With the end of the peace obligation in the collective bargaining conflict in the metal and electrical industry, the first warning strikes by IG Metall also start in the north. The union called on night shift workers at three companies in Hamburg and Schleswig-Holstein to stop working in protest at what they considered to be inadequate employer offers. After these actions, IG Metall wants to extend the warning strikes in the coming week, as the union's coastal district announced on Friday in Hamburg. "Work stoppages are planned in all five northern German states."

According to the union, workers at the Speira aluminum smelter in Hamburg, the automotive supplier GKN Driveline in Kiel and the pump manufacturer Flowserve SIHI in Itzehoe were called on Saturday at midnight to walk out. "The employees expect percentages instead of one-off payments, and they have had enough of differentiation and waivers," said district manager Daniel Friedrich. "Together we will take our demand for eight percent more money onto the street."

Parallel to other districts, the third round of negotiations was held in Bremen on Thursday. For the first time, the employers submitted an offer that included a one-off payment of 3,000 euros and an unspecified increase in pay. "Except for the one-time payment of 3,000 euros, the employers remain vague," Friedrich had criticized after the round. "And for this they demand automatic differentiation and also the possibility of canceling the Christmas bonus in the companies, and demand a record term of two and a half years. What we miss above all is an offer for a permanent table increase.

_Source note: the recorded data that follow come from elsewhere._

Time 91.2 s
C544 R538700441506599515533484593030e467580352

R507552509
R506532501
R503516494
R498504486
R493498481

In the coastal district, negotiations are being held for around 130,000 employees in Schleswig-Holstein, Mecklenburg-Western Pomerania, Hamburg, Bremen and north-western Lower Saxony. The fourth round was scheduled for November 10th in Hamburg.

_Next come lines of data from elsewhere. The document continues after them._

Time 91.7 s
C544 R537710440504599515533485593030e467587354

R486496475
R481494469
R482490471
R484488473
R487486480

The wind turbine manufacturer Vestas is also on strike. In a three-day online ballot, 88 percent of IG Metall members voted in favor of an open-ended labor dispute in order to force the management of the German Vestas subsidiary to negotiate a collective agreement. "Calls for work stoppages are therefore possible at any time," said the union on Friday in Hamburg. "The colleagues are determined to enforce collectively agreed working conditions through work stoppages," said the negotiator, the Rendsburg IG Metall Managing Director Martin Bitter.

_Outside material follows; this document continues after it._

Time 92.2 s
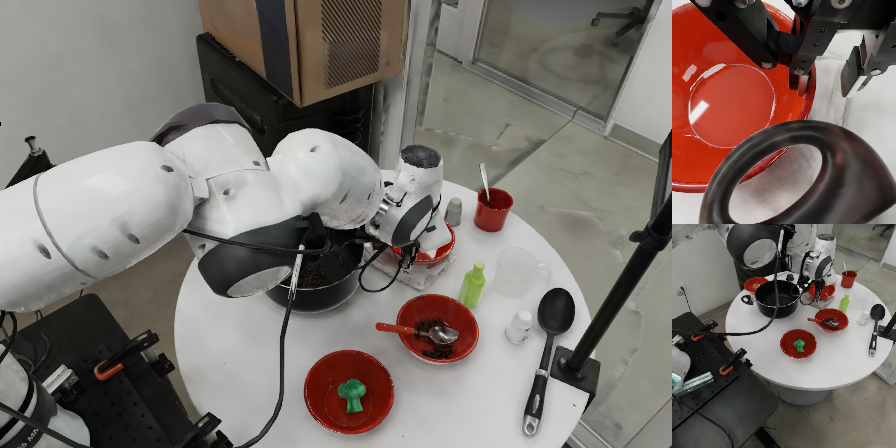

Vestas Deutschland GmbH (Hamburg) had previously confirmed in response to the ballot that started on Tuesday that it had no intention of entering into collective bargaining with the union and instead only wanted to discuss pay issues with the works council. "Vestas firmly believes that freedom of decision with close involvement of the works council elected by Vestas employees has clear advantages over a collective agreement," said a spokesman.

"We do not question the value of collective agreements, but we are firmly convinced that our approach of agreeing remuneration-related issues in trusting cooperation exclusively with our works council is in the best interests of all our employees and the company." The spokesman pointed out pointed out that Vestas had proposed an agreement to significantly increase the salaries of service employees. "However, after discussions with IG Metall, the works council decided not to sign the proposed agreement."

However, in Germany collective agreements are not a matter for works councils. "Remuneration and other working conditions that are regulated by a collective agreement or are usually regulated cannot be the subject of a works agreement," the Works Constitution Act expressly states.

IG Metall has long complained that many suppliers to the wind industry, such as machine builders, are traditionally subject to the collective wage agreement for the metal and electrical industry. In the case of manufacturers and in the service sector, however, the wind industry has so far largely refused to accept binding tariff rules.